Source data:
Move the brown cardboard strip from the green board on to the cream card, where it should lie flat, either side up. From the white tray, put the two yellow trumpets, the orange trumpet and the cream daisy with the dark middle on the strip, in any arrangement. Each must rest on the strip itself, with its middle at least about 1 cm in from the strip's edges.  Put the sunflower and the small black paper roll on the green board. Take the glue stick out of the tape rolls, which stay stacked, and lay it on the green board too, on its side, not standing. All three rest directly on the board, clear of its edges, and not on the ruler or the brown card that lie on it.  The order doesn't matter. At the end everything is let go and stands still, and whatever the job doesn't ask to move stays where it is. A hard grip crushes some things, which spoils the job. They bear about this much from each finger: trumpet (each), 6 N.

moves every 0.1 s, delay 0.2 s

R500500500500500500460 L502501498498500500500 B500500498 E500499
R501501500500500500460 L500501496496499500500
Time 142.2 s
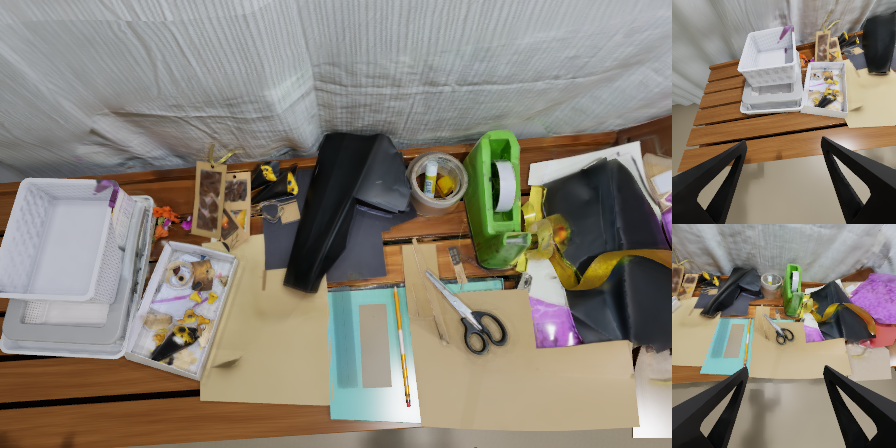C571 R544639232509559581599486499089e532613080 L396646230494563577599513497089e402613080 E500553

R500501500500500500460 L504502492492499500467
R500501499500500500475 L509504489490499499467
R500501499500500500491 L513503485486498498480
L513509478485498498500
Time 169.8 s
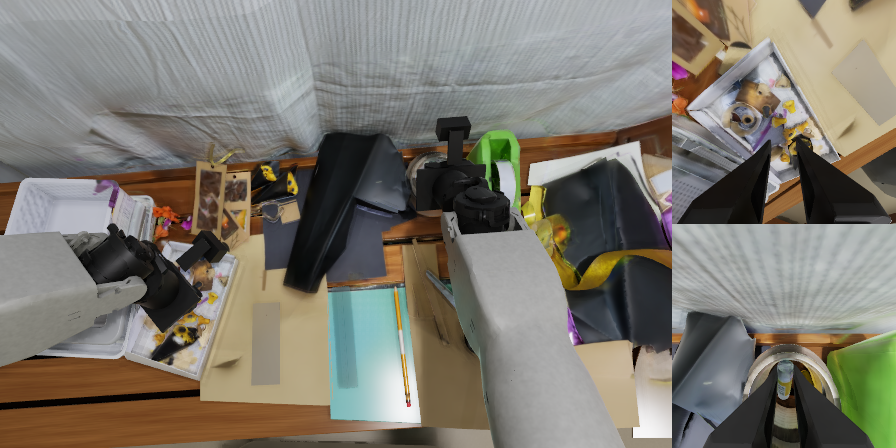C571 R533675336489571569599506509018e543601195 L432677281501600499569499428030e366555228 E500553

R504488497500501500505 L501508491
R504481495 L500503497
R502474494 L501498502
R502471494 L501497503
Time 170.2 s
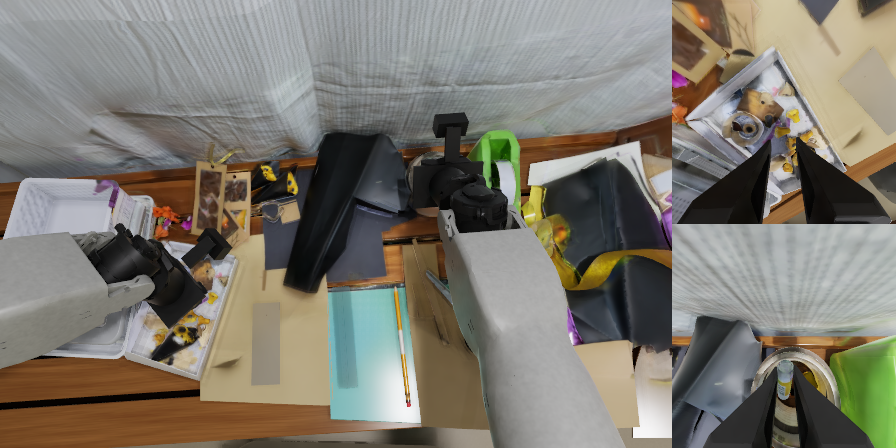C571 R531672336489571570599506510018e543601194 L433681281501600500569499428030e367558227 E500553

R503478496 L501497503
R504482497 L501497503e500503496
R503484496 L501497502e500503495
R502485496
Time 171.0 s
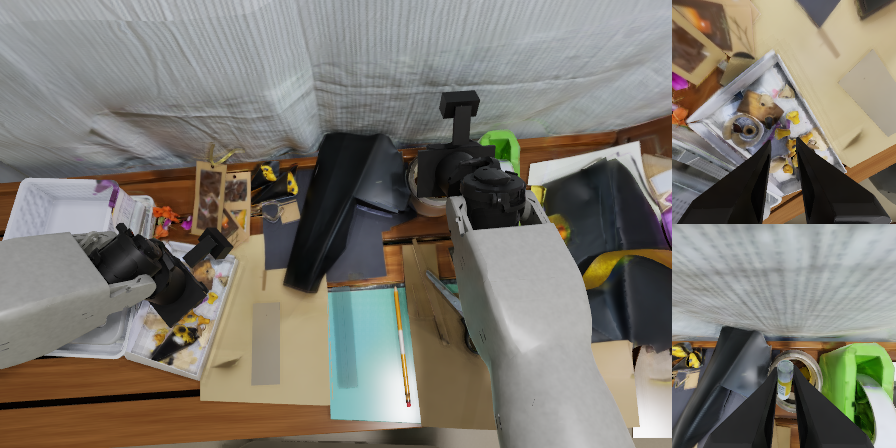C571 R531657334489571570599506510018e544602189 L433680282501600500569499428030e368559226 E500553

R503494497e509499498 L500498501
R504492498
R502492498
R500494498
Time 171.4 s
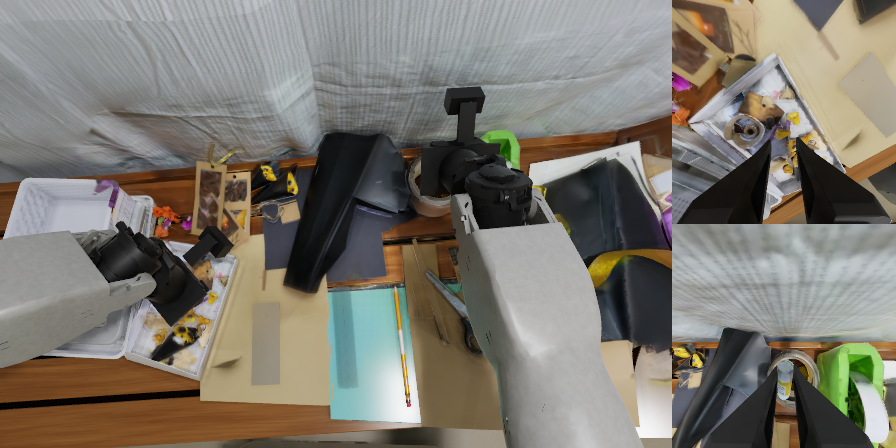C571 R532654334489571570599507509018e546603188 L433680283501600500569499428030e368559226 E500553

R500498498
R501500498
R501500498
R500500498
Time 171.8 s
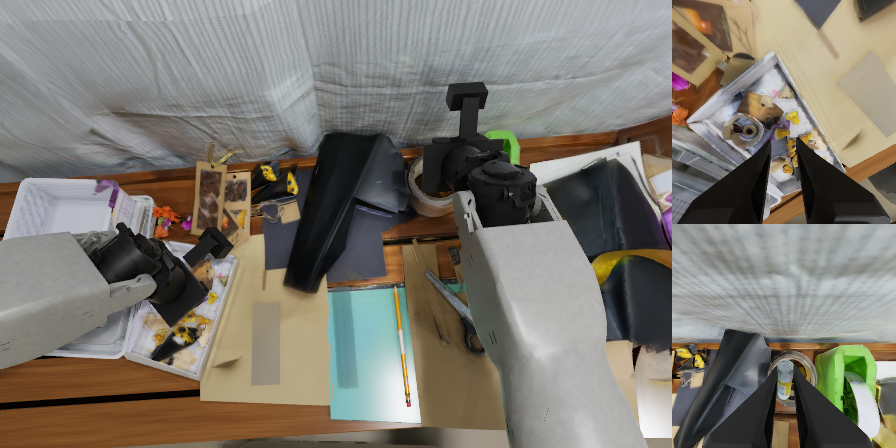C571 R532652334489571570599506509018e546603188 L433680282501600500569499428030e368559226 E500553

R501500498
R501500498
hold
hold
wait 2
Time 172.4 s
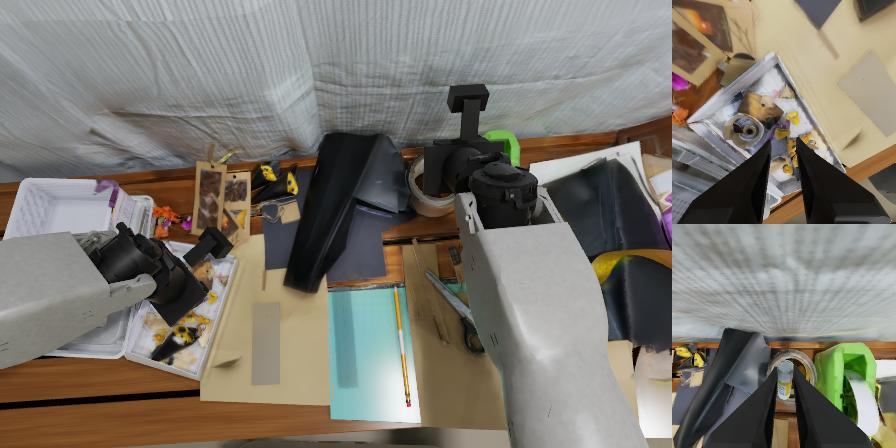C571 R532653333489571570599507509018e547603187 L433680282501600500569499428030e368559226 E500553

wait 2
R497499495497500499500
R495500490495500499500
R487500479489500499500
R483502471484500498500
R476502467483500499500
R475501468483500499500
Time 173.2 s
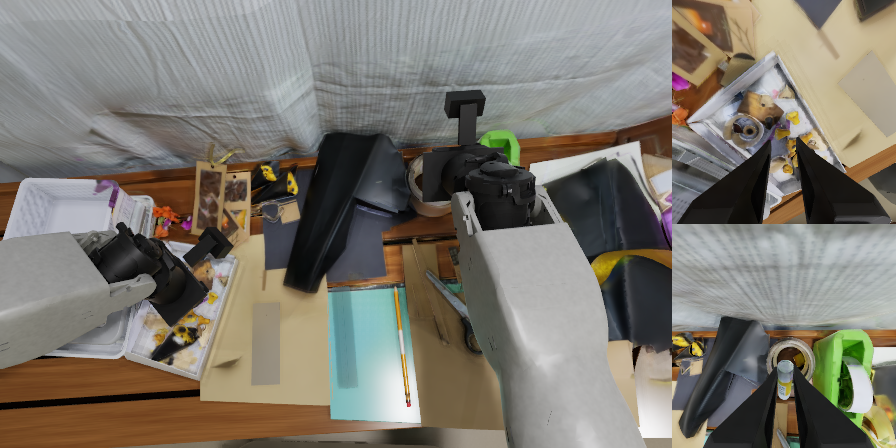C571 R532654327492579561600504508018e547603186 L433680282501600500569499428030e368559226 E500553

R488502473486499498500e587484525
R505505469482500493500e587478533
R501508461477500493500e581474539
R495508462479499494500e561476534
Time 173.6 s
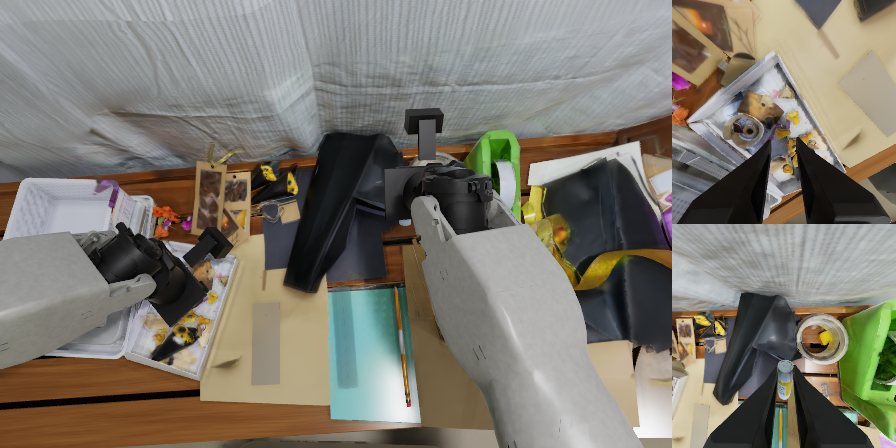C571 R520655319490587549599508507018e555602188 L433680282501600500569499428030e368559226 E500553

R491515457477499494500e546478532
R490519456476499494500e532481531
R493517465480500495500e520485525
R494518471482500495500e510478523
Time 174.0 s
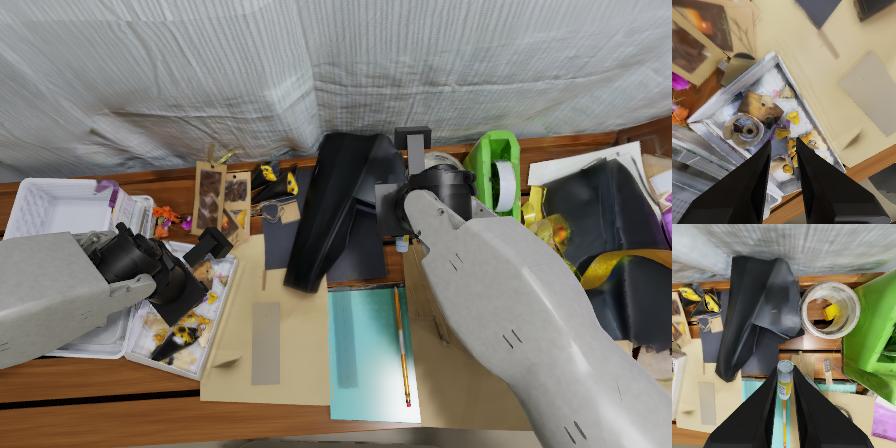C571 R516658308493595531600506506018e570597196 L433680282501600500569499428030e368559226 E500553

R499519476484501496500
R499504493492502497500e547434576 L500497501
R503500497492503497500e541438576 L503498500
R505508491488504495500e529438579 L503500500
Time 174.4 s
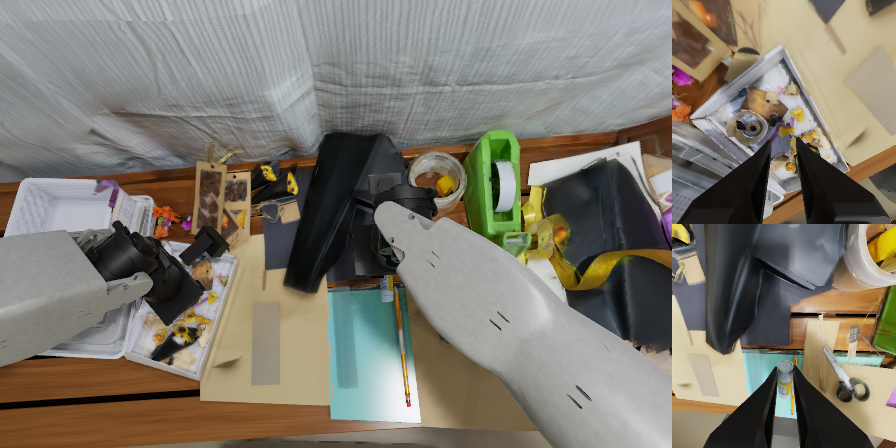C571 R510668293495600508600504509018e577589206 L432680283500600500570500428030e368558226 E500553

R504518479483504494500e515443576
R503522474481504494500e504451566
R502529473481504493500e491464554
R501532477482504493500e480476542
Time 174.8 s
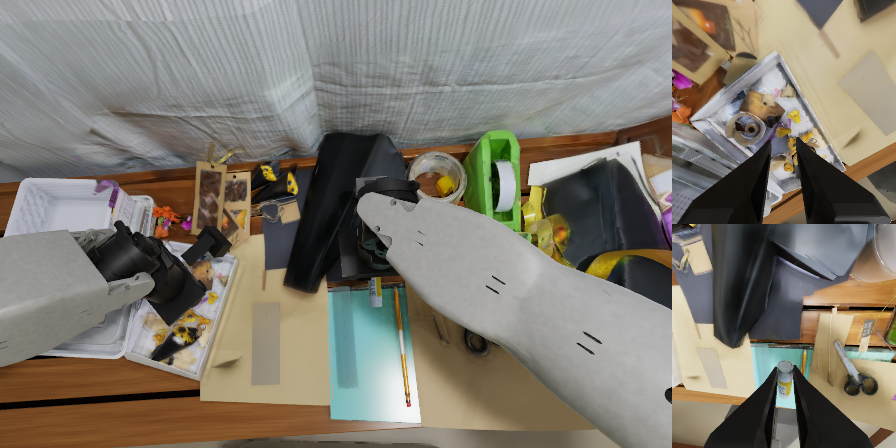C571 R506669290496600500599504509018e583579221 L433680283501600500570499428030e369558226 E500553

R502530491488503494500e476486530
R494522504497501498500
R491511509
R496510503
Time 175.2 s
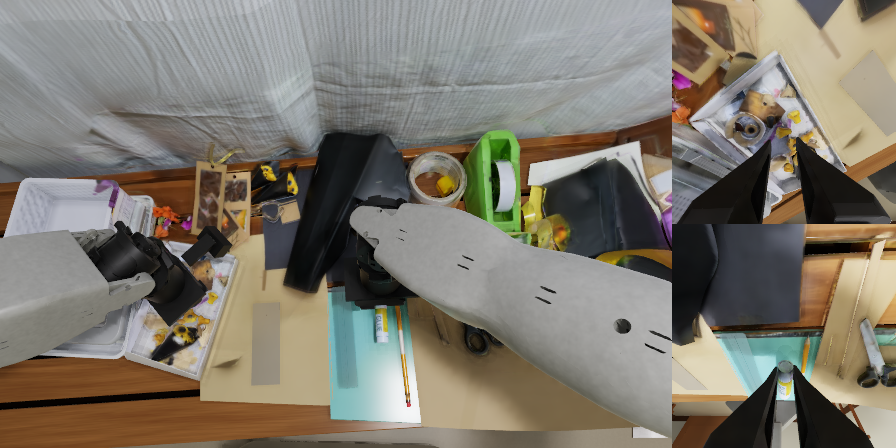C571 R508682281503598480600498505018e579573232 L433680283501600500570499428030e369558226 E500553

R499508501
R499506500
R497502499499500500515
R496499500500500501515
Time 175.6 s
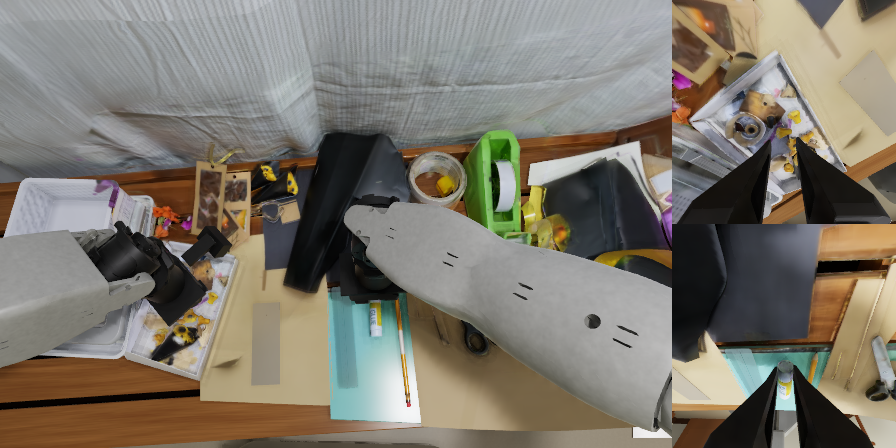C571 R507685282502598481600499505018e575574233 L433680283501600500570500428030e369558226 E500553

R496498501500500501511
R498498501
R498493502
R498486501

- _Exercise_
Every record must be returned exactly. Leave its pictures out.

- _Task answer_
Move the brown cardboard strip from the green board on to the cream card, where it should lie flat, either side up. From the white tray, put the two yellow trumpets, the orange trumpet and the cream daisy with the dark middle on the strip, in any arrangement. Each must rest on the strip itself, with its middle at least about 1 cm in from the strip's edges.  Put the sunflower and the small black paper roll on the green board. Take the glue stick out of the tape rolls, which stay stacked, and lay it on the green board too, on its side, not standing. All three rest directly on the board, clear of its edges, and not on the ruler or the brown card that lie on it.  The order doesn't matter. At the end everything is let go and stands still, and whatever the job doesn't ask to move stays where it is. A hard grip crushes some things, which spoils the job. They bear about this much from each finger: trumpet (each), 6 N.

moves every 0.1 s, delay 0.2 s

R500500500500500500460 L502501498498500500500 B500500498 E500499
R501501500500500500460 L500501496496499500500
Time 142.2 s
C571 R544639232509559581599486499089e532613080 L396646230494563577599513497089e402613080 E500553

R500501500500500500460 L504502492492499500467
R500501499500500500475 L509504489490499499467
R500501499500500500491 L513503485486498498480
L513509478485498498500
Time 169.8 s
C571 R533675336489571569599506509018e543601195 L432677281501600499569499428030e366555228 E500553

R504488497500501500505 L501508491
R504481495 L500503497
R502474494 L501498502
R502471494 L501497503
Time 170.2 s
C571 R531672336489571570599506510018e543601194 L433681281501600500569499428030e367558227 E500553

R503478496 L501497503
R504482497 L501497503e500503496
R503484496 L501497502e500503495
R502485496
Time 171.0 s
C571 R531657334489571570599506510018e544602189 L433680282501600500569499428030e368559226 E500553

R503494497e509499498 L500498501
R504492498
R502492498
R500494498
Time 171.4 s
C571 R532654334489571570599507509018e546603188 L433680283501600500569499428030e368559226 E500553

R500498498
R501500498
R501500498
R500500498
Time 171.8 s
C571 R532652334489571570599506509018e546603188 L433680282501600500569499428030e368559226 E500553

R501500498
R501500498
hold
hold
wait 2
Time 172.4 s
C571 R532653333489571570599507509018e547603187 L433680282501600500569499428030e368559226 E500553

wait 2
R497499495497500499500
R495500490495500499500
R487500479489500499500
R483502471484500498500
R476502467483500499500
R475501468483500499500
Time 173.2 s
C571 R532654327492579561600504508018e547603186 L433680282501600500569499428030e368559226 E500553

R488502473486499498500e587484525
R505505469482500493500e587478533
R501508461477500493500e581474539
R495508462479499494500e561476534
Time 173.6 s
C571 R520655319490587549599508507018e555602188 L433680282501600500569499428030e368559226 E500553

R491515457477499494500e546478532
R490519456476499494500e532481531
R493517465480500495500e520485525
R494518471482500495500e510478523
Time 174.0 s
C571 R516658308493595531600506506018e570597196 L433680282501600500569499428030e368559226 E500553

R499519476484501496500
R499504493492502497500e547434576 L500497501
R503500497492503497500e541438576 L503498500
R505508491488504495500e529438579 L503500500
Time 174.4 s
C571 R510668293495600508600504509018e577589206 L432680283500600500570500428030e368558226 E500553

R504518479483504494500e515443576
R503522474481504494500e504451566
R502529473481504493500e491464554
R501532477482504493500e480476542
Time 174.8 s
C571 R506669290496600500599504509018e583579221 L433680283501600500570499428030e369558226 E500553

R502530491488503494500e476486530
R494522504497501498500
R491511509
R496510503
Time 175.2 s
C571 R508682281503598480600498505018e579573232 L433680283501600500570499428030e369558226 E500553

R499508501
R499506500
R497502499499500500515
R496499500500500501515
Time 175.6 s
C571 R507685282502598481600499505018e575574233 L433680283501600500570500428030e369558226 E500553

R496498501500500501511
R498498501
R498493502
R498486501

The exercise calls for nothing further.